When a version fails, Marco writes a full diagnostic file at `.marco/versions/<version_id>/verification_report.json`:

```json
{
  "version_id": "fe44032c...",
  "verified_at": "2026-03-18T14:01:00Z",
  "result": "FAIL",
  "stored_hash": "ed610672...",
  "computed_hash": "a3f9c1d2...",
  "step_hashes": {
    "step_1": "aabbcc...",
    "step_2": "ddeeff..."
  },
  "stochastic_warnings": [],
  "environment_warnings": ["python_version changed: '3.10' → '3.14'"],
  "row_delta": {
    "count_stored": 1000,
    "count_computed": 998,
    "removed": [["pos", "hello world"], ["neg", "bad product"]],
    "added": []
  }
}
```

---

## 🧠 Architecture Overview

Marco decouples logic from the file system. All core engine operations live inside `marco/core/`:

- **`locker.py`** — File-based concurrency control using `.lock` files.
- **`repository.py`** — CRUD operations for dataset versions and `refs.json` tagging. Enforces file immutability by setting read-only permissions (`0o444`) on all version files immediately after creation.
- **`preprocessor.py`** — A robust Directed Acyclic Graph (DAG) preprocessing engine with deterministic topological execution.
- **`comparator.py`** — Version comparison via Markdown metric reports (`compare_versions`) and classic `---`/`+++` unified diffs (`diff_versions_text`) using Python's stdlib `difflib`.
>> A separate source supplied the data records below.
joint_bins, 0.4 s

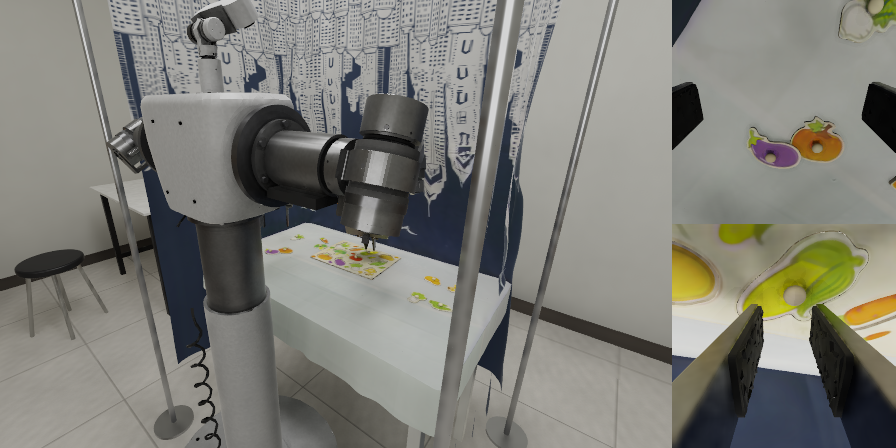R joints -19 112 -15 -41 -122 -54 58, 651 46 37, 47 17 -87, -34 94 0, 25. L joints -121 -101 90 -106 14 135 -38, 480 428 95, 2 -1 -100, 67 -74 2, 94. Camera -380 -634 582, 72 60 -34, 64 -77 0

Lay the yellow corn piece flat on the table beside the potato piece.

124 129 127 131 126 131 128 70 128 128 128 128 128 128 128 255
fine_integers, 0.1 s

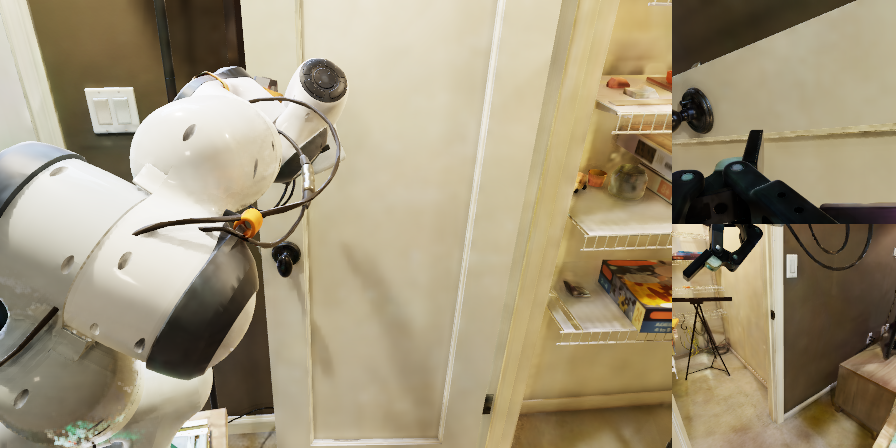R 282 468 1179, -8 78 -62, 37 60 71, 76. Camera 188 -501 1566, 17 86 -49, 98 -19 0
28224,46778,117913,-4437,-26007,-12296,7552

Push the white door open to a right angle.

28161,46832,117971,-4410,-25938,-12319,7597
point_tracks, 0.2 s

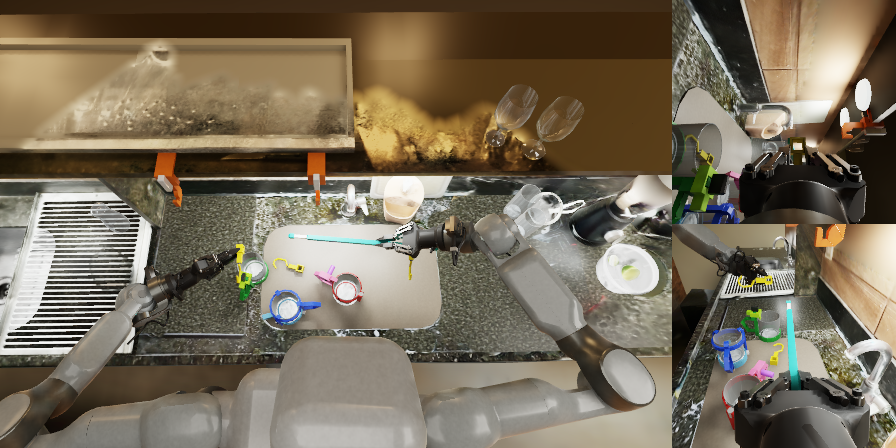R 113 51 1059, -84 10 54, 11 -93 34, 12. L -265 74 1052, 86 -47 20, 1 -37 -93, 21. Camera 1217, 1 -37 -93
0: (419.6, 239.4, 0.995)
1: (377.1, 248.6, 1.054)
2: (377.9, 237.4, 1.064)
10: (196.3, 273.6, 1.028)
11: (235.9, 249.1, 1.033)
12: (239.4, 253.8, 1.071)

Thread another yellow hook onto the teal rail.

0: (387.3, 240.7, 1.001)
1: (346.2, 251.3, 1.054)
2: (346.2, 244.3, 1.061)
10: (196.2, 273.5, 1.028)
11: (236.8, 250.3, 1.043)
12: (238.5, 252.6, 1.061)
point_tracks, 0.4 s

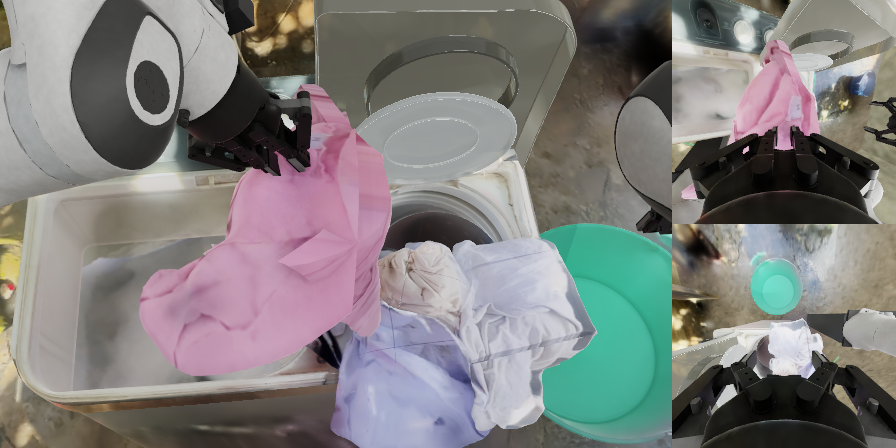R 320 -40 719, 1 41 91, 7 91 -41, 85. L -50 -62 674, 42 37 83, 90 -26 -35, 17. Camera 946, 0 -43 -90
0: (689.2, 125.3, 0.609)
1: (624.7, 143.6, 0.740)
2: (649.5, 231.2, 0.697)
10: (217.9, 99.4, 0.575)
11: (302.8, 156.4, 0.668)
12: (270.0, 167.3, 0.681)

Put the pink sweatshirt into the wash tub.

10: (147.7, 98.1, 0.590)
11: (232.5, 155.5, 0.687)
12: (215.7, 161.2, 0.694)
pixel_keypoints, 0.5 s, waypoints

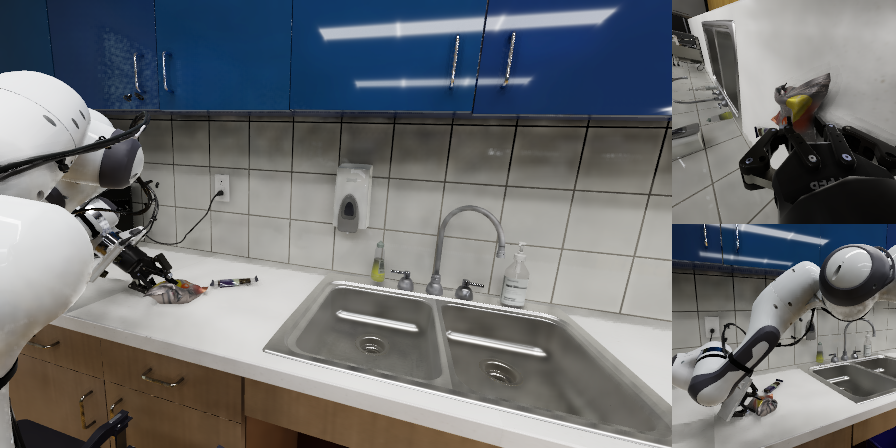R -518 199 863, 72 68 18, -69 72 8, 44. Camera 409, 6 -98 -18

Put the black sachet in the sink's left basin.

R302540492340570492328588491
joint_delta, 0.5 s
### Reproducibility Proof Engine (`marco/reproducibility_proof/`)

- **`canonicalizer.py`** — Enforces byte-exact canonical serialization (Unix line endings, fixed column order). Also detects stochastic/non-deterministic pipeline operations.
- **`audit_log.py`** — Appends every verification run (PASS or FAIL) to `.marco/verification_log.jsonl` with a full environment snapshot.
- **`verify.py`** — End-to-end reproducibility verification with step-by-step hashing, row-level delta reports, environment fingerprinting, and a `verify_all()` batch audit command.

---

Have fun building safer machine learning pipelines!